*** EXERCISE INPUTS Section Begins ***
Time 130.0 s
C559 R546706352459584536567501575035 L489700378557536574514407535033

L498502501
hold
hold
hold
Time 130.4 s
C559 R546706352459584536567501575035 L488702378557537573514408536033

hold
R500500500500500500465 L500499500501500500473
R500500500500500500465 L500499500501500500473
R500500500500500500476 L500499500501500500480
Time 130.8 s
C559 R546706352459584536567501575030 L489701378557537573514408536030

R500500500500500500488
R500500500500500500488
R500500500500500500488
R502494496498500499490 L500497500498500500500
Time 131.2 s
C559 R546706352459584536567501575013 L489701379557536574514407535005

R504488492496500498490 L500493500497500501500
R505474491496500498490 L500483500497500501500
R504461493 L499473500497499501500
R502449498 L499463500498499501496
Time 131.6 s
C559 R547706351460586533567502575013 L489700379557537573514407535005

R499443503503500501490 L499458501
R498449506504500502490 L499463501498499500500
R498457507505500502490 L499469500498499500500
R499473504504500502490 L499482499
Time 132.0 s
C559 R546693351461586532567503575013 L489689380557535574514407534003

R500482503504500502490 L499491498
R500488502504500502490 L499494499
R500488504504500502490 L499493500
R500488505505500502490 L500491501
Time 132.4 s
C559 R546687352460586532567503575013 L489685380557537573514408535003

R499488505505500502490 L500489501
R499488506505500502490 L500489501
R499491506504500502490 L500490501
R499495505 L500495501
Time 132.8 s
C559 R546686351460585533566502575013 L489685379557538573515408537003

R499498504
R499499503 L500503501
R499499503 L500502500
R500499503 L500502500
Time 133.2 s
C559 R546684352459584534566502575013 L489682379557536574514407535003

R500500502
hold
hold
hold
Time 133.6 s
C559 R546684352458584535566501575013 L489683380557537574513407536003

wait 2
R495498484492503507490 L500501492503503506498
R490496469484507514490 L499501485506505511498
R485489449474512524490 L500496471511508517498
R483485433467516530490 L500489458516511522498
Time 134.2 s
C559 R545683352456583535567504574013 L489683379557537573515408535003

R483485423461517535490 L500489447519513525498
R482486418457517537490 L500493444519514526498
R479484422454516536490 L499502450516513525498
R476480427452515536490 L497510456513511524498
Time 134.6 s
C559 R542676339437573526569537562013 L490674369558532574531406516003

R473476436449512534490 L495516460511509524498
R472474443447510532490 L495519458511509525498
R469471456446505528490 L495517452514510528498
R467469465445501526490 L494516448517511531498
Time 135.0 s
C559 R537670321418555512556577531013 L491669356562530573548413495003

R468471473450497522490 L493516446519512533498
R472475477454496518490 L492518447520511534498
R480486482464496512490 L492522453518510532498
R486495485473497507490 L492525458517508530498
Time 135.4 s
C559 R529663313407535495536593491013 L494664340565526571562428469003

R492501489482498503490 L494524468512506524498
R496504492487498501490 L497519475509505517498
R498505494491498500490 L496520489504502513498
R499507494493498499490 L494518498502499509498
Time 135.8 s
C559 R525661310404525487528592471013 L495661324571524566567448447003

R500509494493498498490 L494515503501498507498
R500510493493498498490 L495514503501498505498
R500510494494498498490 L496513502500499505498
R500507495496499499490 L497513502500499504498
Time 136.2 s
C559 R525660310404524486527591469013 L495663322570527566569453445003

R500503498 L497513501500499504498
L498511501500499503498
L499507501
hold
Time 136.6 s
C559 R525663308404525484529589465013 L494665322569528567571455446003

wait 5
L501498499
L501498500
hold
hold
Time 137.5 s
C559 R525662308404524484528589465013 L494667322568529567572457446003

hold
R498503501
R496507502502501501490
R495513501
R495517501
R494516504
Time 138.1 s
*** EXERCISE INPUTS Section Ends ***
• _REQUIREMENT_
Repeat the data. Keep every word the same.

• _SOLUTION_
Time 130.0 s
C559 R546706352459584536567501575035 L489700378557536574514407535033

L498502501
hold
hold
hold
Time 130.4 s
C559 R546706352459584536567501575035 L488702378557537573514408536033

hold
R500500500500500500465 L500499500501500500473
R500500500500500500465 L500499500501500500473
R500500500500500500476 L500499500501500500480
Time 130.8 s
C559 R546706352459584536567501575030 L489701378557537573514408536030

R500500500500500500488
R500500500500500500488
R500500500500500500488
R502494496498500499490 L500497500498500500500
Time 131.2 s
C559 R546706352459584536567501575013 L489701379557536574514407535005

R504488492496500498490 L500493500497500501500
R505474491496500498490 L500483500497500501500
R504461493 L499473500497499501500
R502449498 L499463500498499501496
Time 131.6 s
C559 R547706351460586533567502575013 L489700379557537573514407535005

R499443503503500501490 L499458501
R498449506504500502490 L499463501498499500500
R498457507505500502490 L499469500498499500500
R499473504504500502490 L499482499
Time 132.0 s
C559 R546693351461586532567503575013 L489689380557535574514407534003

R500482503504500502490 L499491498
R500488502504500502490 L499494499
R500488504504500502490 L499493500
R500488505505500502490 L500491501
Time 132.4 s
C559 R546687352460586532567503575013 L489685380557537573514408535003

R499488505505500502490 L500489501
R499488506505500502490 L500489501
R499491506504500502490 L500490501
R499495505 L500495501
Time 132.8 s
C559 R546686351460585533566502575013 L489685379557538573515408537003

R499498504
R499499503 L500503501
R499499503 L500502500
R500499503 L500502500
Time 133.2 s
C559 R546684352459584534566502575013 L489682379557536574514407535003

R500500502
hold
hold
hold
Time 133.6 s
C559 R546684352458584535566501575013 L489683380557537574513407536003

wait 2
R495498484492503507490 L500501492503503506498
R490496469484507514490 L499501485506505511498
R485489449474512524490 L500496471511508517498
R483485433467516530490 L500489458516511522498
Time 134.2 s
C559 R545683352456583535567504574013 L489683379557537573515408535003

R483485423461517535490 L500489447519513525498
R482486418457517537490 L500493444519514526498
R479484422454516536490 L499502450516513525498
R476480427452515536490 L497510456513511524498
Time 134.6 s
C559 R542676339437573526569537562013 L490674369558532574531406516003

R473476436449512534490 L495516460511509524498
R472474443447510532490 L495519458511509525498
R469471456446505528490 L495517452514510528498
R467469465445501526490 L494516448517511531498
Time 135.0 s
C559 R537670321418555512556577531013 L491669356562530573548413495003

R468471473450497522490 L493516446519512533498
R472475477454496518490 L492518447520511534498
R480486482464496512490 L492522453518510532498
R486495485473497507490 L492525458517508530498
Time 135.4 s
C559 R529663313407535495536593491013 L494664340565526571562428469003

R492501489482498503490 L494524468512506524498
R496504492487498501490 L497519475509505517498
R498505494491498500490 L496520489504502513498
R499507494493498499490 L494518498502499509498
Time 135.8 s
C559 R525661310404525487528592471013 L495661324571524566567448447003

R500509494493498498490 L494515503501498507498
R500510493493498498490 L495514503501498505498
R500510494494498498490 L496513502500499505498
R500507495496499499490 L497513502500499504498
Time 136.2 s
C559 R525660310404524486527591469013 L495663322570527566569453445003

R500503498 L497513501500499504498
L498511501500499503498
L499507501
hold
Time 136.6 s
C559 R525663308404525484529589465013 L494665322569528567571455446003

wait 5
L501498499
L501498500
hold
hold
Time 137.5 s
C559 R525662308404524484528589465013 L494667322568529567572457446003

hold
R498503501
R496507502502501501490
R495513501
R495517501
R494516504
Time 138.1 s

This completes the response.